Various teams are racing to develop quantum routers that will fix this problem by steering quantum messages without destroying them. We looked at one of the first last year. But the truth is that these devices are still some way from commercial reality.

Today, Richard Hughes and his team at Los Alamos National Labs in New Mexico reveal an alternative quantum Internet, which they say they’ve been running for two and half years. Their approach is to create a quantum network based around a hub and spoke-type network. All messages get routed from any point in the network to another via this central hub.

This is not the first time this kind of approach has been tried. The idea is that messages to the hub rely on the usual level of quantum security.
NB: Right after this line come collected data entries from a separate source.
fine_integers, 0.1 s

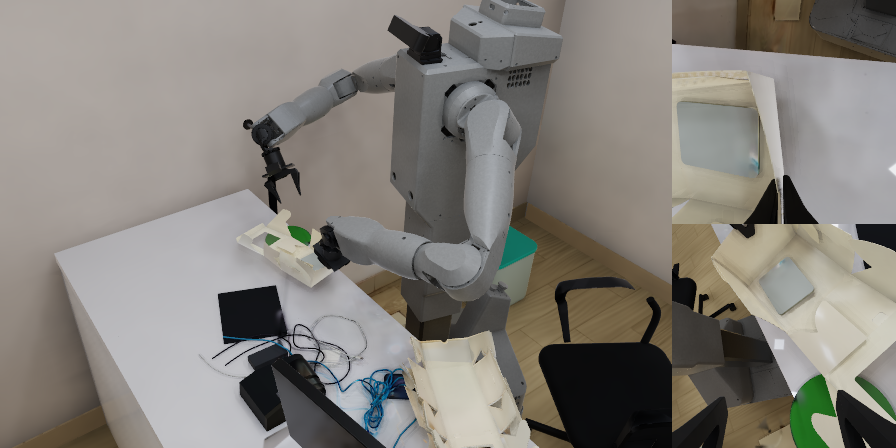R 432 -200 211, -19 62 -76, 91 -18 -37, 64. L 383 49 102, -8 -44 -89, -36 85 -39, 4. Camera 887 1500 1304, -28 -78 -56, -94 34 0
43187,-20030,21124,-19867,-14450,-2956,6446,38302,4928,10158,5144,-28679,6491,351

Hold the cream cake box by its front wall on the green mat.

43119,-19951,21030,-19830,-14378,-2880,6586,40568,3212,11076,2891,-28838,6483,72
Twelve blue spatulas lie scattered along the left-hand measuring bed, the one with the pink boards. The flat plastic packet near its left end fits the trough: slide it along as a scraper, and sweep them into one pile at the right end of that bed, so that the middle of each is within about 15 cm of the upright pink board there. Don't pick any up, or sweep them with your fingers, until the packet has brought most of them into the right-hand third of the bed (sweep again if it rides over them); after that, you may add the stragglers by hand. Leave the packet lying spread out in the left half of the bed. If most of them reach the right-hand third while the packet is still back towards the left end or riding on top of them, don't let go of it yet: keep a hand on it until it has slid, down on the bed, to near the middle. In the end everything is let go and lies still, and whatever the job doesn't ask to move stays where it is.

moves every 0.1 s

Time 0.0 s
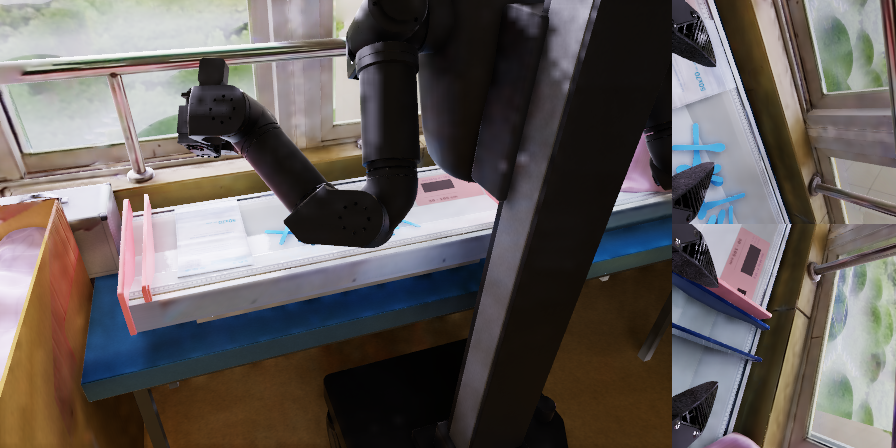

However, once at the hub, they are converted to conventional classical bits and then reconverted into quantum bits to be sent on the second leg of their journey.

So as long as the hub is secure, then the network should also be secure.

The problem with this approach is scalability. As the number of links to the hub increases, it becomes increasingly difficult to handle all the possible connections that can be made between one point in the network and another.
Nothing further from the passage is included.